Pada Agustus 2017, militer Myanmar memulai serangkaian tindakan keras terhadap warga Rohingya di provinsi Rakhine. Tindakan tersebut disebut-sebut sebagai bentuk pembersihan etnis yang mengakibatkan ribuan orang terbunuh dan desa-desa mereka dihancurkan. Akibatnya, puluhan ribu warga Rohingya melarikan diri ke Bangladesh, mencari perlindungan dan tempat tinggal yang aman.

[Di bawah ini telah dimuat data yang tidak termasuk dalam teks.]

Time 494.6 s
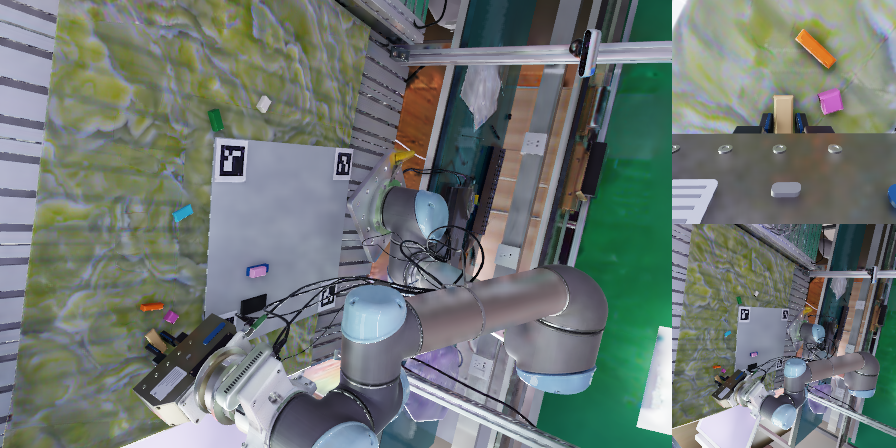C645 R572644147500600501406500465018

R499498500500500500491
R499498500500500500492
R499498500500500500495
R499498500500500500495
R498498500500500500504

Ketentuan penutupan pintu bagi pengungsi Rohingya ini menimbulkan keprihatinan terutama terhadap nasib mereka yang terus dikejar oleh konflik dan kekerasan di negara asal mereka. Meskipun Bangladesh telah memberikan tempat perlindungan sementara bagi banyak pengungsi, situasi para pengungsi ini masih diwarnai oleh keterbatasan fasilitas, akses terhadap pendidikan, layanan kesehatan, dan pekerjaan.
Dalam pandangan masyarakat internasional, penutupan pintu bagi pengungsi Rohingya juga dapat memperburuk krisis kemanusiaan yang sudah terjadi. Dengan adanya penolakan untuk menerima pengungsi baru, dikhawatirkan akan muncul masalah kesejahteraan bagi para pengungsi yang sudah berada di Bangladesh, serta meningkatnya risiko mereka menjadi kelompok terpinggirkan tanpa akses terhadap layanan dasar.